Due to the unique challenges that come from providing attenuation correction data for PET imaging within an MRI environment, research into alternative methods for PET attenuation correction has been investigated. Recently, Defrise et al. [84] demonstrated that TOF PET data contain within the emission sinogram all values necessary to estimate the attenuation and the activity information to reconstruct a PET image. From this study [84], an analytical method demonstrated a unique solution (except for a constant that can be estimated efficiently) to the mathematical construct that establishes, from the available TOF information, the estimation of attenuation and activity. The authors suggest that the TOF analytical method, combined with Poissonian noise modeling and iterative algorithms, may provide a future framework for direct, simultaneous reconstruction of emission and attenuation data.

Summary

Advances in CT technology have provided opportunities to acquire CT for attenuation correction in a variety of ways, allowing for the optimization of the CT for specific clinical purposes, such as PET/CTAC, PET/CTAL, or PET/CTD. Table 2 provides a summary list of acquisition parameters and typical delivered radiation doses for these three optimization approaches as found in the scientific literature.
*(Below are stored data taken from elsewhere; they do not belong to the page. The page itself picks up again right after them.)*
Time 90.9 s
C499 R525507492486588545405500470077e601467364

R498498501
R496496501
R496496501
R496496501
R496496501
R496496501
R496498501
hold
Table 2 Following is a compilation of published CT exam technique factors and their typical radiation dose levels

Some institutions obtain PET/CTD only, while others obtain PET/CTAL for localization only, followed or preceded by diagnostic quality CT restricted to a particular section of the body. With modern dose reduction techniques for CTAL, and some technological advances allowing CTAC exams to have a sufficient image quality for anatomical localization, the additional radiation exposure from a non-diagnostic CT attenuation correction exam is low. Thus, the major justifications for combining diagnostic quality CT as CTD (understanding the challenges described previously of acquiring a truly diagnostic CT during a CTD) would be to provide excellent anatomic image correlation capabilities for PET images, in the cases, where subtle functional or lesion uptake requires greater localization refinement, and to reduce patient dose by removing the CTAC or CTAL exam in conjunction with a separate diagnostic CT in lieu of a single CTD exam.

ImageWisely has recommended three broad categories for the dose optimization of CT for attenuation correction purposes in PET/CT imaging: (1) CTD for fully diagnostic CT quality; (2) CTAL for anatomic localization of PET images; and (3) CTAC for PET attenuation correction only. All three categories were discussed in this review along with an analysis and discussion of the estimated patient dose levels for each category.